I am surprised by Mr Han Fook Kwang’s article (“Relooking leadership renewal in Singapore“, Aug 28).
He, of all people, should know that the process by which we choose prime ministers is anything but “opaque”. He has worked on many books with Mr Lee Kuan Yew, and heard Mr Lee describe in detail leadership succession in the People’s Action Party (PAP).
We scour the country to find able, honest and committed people to field in elections. Possible candidates go through a rigorous vetting process. This begins the day after every general election.
The most promising among every cohort of MPs are then brought into government. They work with senior ministers, and are tested and stretched in a range of portfolios. In the process, they become confident in their roles and gain the trust of the people.
As with both ESM Goh Chok Tong and PM Lee Hsien Loong, the next prime minister will be chosen by the next generation of leaders from among themselves. If all goes well, they will make this choice by consensus. Older ministers, including the current PM, will stay out of the deliberations. This is as it should be, for it is the younger ministers who will have to work with the new PM and help him succeed.
he new leader will also have to be elected into the PAP’s Central Executive Committee, and become the party’s secretary-general. And constitutionally, the Prime Minister must enjoy the confidence of the majority of Members of Parliament. This means he must have support of the party cadres as well as the parliamentary party. And he will not have either if he fails to unite Singaporeans and win elections.
Australia has had five prime ministers in five years, with three of the four switches due to intra-party feuds. In the United States, the major parties choose their presidential nominees through a prolonged, prodigiously expensive and deeply divisive process. And in Britain, the Conservative Party has just had a brutal contest for a new leader, while the Labour Party is in the throes of yet another internecine struggle to determine the fate of its current leader.

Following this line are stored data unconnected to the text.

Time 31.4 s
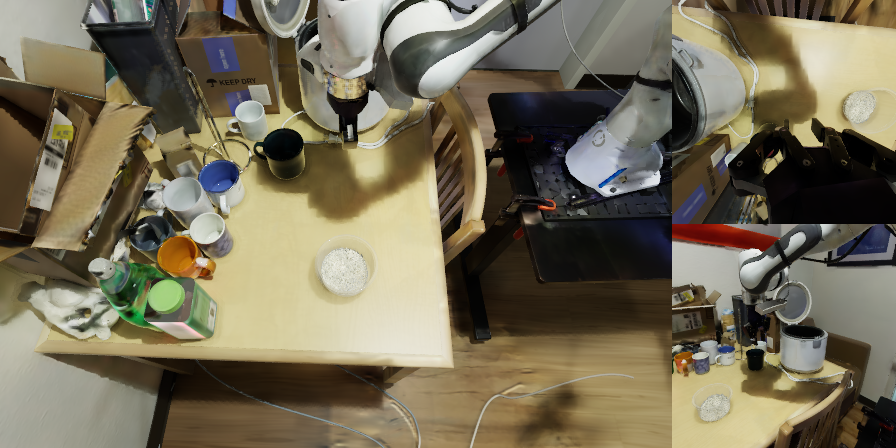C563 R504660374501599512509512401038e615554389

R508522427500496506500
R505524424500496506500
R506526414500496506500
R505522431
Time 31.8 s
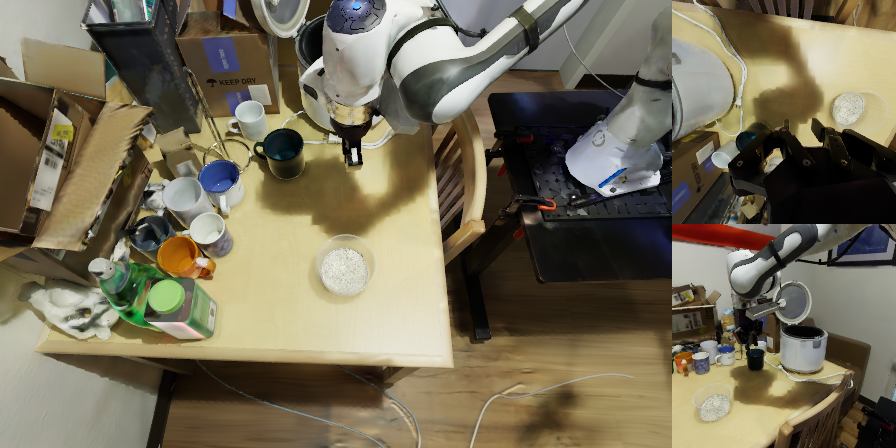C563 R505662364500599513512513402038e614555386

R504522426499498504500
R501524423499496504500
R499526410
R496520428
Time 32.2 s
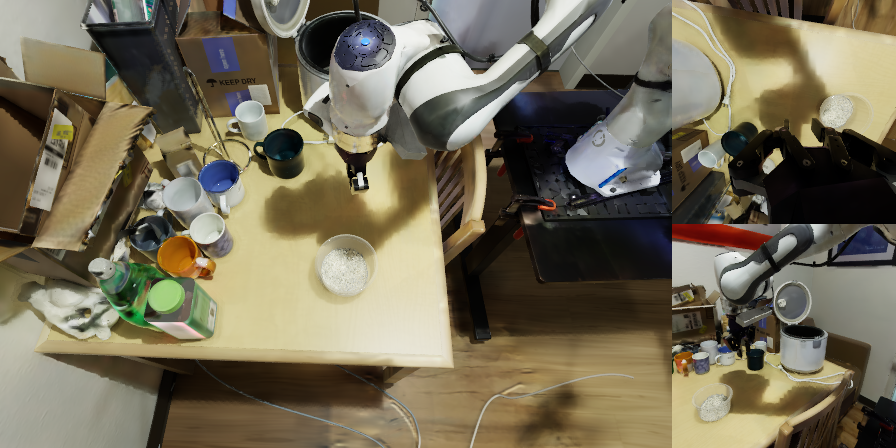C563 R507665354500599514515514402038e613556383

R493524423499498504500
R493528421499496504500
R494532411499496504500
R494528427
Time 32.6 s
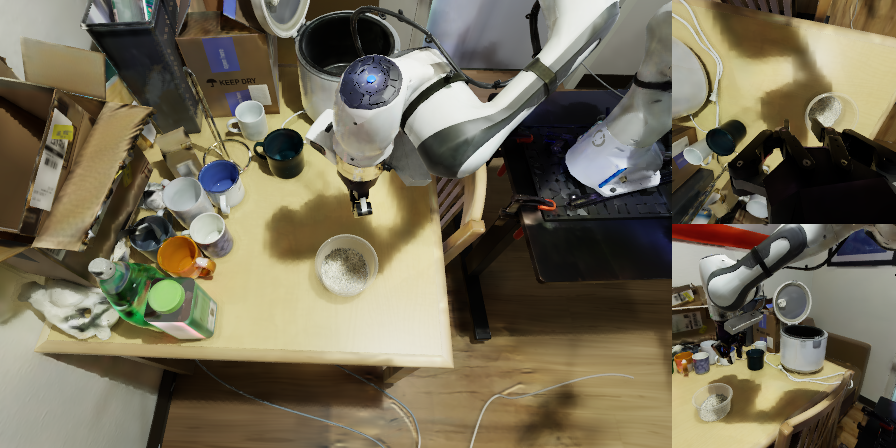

We are lucky to have had leadership cohesion over five decades, across three generations. The shared sense of purpose among ministers, and the consciousness that becoming PM is a responsibility to be borne and not an ambition to be sought, means the ruling party is not riven by factions.
Why would we want to exchange this calm and rational process for periodic political bloodlettings that leave deep and lasting wounds, both within the party and the body politic?
• Mr Khaw is chairman of the People’s Action Party. He is Coordinating Minister for Infrastructure and Minister for Transport.